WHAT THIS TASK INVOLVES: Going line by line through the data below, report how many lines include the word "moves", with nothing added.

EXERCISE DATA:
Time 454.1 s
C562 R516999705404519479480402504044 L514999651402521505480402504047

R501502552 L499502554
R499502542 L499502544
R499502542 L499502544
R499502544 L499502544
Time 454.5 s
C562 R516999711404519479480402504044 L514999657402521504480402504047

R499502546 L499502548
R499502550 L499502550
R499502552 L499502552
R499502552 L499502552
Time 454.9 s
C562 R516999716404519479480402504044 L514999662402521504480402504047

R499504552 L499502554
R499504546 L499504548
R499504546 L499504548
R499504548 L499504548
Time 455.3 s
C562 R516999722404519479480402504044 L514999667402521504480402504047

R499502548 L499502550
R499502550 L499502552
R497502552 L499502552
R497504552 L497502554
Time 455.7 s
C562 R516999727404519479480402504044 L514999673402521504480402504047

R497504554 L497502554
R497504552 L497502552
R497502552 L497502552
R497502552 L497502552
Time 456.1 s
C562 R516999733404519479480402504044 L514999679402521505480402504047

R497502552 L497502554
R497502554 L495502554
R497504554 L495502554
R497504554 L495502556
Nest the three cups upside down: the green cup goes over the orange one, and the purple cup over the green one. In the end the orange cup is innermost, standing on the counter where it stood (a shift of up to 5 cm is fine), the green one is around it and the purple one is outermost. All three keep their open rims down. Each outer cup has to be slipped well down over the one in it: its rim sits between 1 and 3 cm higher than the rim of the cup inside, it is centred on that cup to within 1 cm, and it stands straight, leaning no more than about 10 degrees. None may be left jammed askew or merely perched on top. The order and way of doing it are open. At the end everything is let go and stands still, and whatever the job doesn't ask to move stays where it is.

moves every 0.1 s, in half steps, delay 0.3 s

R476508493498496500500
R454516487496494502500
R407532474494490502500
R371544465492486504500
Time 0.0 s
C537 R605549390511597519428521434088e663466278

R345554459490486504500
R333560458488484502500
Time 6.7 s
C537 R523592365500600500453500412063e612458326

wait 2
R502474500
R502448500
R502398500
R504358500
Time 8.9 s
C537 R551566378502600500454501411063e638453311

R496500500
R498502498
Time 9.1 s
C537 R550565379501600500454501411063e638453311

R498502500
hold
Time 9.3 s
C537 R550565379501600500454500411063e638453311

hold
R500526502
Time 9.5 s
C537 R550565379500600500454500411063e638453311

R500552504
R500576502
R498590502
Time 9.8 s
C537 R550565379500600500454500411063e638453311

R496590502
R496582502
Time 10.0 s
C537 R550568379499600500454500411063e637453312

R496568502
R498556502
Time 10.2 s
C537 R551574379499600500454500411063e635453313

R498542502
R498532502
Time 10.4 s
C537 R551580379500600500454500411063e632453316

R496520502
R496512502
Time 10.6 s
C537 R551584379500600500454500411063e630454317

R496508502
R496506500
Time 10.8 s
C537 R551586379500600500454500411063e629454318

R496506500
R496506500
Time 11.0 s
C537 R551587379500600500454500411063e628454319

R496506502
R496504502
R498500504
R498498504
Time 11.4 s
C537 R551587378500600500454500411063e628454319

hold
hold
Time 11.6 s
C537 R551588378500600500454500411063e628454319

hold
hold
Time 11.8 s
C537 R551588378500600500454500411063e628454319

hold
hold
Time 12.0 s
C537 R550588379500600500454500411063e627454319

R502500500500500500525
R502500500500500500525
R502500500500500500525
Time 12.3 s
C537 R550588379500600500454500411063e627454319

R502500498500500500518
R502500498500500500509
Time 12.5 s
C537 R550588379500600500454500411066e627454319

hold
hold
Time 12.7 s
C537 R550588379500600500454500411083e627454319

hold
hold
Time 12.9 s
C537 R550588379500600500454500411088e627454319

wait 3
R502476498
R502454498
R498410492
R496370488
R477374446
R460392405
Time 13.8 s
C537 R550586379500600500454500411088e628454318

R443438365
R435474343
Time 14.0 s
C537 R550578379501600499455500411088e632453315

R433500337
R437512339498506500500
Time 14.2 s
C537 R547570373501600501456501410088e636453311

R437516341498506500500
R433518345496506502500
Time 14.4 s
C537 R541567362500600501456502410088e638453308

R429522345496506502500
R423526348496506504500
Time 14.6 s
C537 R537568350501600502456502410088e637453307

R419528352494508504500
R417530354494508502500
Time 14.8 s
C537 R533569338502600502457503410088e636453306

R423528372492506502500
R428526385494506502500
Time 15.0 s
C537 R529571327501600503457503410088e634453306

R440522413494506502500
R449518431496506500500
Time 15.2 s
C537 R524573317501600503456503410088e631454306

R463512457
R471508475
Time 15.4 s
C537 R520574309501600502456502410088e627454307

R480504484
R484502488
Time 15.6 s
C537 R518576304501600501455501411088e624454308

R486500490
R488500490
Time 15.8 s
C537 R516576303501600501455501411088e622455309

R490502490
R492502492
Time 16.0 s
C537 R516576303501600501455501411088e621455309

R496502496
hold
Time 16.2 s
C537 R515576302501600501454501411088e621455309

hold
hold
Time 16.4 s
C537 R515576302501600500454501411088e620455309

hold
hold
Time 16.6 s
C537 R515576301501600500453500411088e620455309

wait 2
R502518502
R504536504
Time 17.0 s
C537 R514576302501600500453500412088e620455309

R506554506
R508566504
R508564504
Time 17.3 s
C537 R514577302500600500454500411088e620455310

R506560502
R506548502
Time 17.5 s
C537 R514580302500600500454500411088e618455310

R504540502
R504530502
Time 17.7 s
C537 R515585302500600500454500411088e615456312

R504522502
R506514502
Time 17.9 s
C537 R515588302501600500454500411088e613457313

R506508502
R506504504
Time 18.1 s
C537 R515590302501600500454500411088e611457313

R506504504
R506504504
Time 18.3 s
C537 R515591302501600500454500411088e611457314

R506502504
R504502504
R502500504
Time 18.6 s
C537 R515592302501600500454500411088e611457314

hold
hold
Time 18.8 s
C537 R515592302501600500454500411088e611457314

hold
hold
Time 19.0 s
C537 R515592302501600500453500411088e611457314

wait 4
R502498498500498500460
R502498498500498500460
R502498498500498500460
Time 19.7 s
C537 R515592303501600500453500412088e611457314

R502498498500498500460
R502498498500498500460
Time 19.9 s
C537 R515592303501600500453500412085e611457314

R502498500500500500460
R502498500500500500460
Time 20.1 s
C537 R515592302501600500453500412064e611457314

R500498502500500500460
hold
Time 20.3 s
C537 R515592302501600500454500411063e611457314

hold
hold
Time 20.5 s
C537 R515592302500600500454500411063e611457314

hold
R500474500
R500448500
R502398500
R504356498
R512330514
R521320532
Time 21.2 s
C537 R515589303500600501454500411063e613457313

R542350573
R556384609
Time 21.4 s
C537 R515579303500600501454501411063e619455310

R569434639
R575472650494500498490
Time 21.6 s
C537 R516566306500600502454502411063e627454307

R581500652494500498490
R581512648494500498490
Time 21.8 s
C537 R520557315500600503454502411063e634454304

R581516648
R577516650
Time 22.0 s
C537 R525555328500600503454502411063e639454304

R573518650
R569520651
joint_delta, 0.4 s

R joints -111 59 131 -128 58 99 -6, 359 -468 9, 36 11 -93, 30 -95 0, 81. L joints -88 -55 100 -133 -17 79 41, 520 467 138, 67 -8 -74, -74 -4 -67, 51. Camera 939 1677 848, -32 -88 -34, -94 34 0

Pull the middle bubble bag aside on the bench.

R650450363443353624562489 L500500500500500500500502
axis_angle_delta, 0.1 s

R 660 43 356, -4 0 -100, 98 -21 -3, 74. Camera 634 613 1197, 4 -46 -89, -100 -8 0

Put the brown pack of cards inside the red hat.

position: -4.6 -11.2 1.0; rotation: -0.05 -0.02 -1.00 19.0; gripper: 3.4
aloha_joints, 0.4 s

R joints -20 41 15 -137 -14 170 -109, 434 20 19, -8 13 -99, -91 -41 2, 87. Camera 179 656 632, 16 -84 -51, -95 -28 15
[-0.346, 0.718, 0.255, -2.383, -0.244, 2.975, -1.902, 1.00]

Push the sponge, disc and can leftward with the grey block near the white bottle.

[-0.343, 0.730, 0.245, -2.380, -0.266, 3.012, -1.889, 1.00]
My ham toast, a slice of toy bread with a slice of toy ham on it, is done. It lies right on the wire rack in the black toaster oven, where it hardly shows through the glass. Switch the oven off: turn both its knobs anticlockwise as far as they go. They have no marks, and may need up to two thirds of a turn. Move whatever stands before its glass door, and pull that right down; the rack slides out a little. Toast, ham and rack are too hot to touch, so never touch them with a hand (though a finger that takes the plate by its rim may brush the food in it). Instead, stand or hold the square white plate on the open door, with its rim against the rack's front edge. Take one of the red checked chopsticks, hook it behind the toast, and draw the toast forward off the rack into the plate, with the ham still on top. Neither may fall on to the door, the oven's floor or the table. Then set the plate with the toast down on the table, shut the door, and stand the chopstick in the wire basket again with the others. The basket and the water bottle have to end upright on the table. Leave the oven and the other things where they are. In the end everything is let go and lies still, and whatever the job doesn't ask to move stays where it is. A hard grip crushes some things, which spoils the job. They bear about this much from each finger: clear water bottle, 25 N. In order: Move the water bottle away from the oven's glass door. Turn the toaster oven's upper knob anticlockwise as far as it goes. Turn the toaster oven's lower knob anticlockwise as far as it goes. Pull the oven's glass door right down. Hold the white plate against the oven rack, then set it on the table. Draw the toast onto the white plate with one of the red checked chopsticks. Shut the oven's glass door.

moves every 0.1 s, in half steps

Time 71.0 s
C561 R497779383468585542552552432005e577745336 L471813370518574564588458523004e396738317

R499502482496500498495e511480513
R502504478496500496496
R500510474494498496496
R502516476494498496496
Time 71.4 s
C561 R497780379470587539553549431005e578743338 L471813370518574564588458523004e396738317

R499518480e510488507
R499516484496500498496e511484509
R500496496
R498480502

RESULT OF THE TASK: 2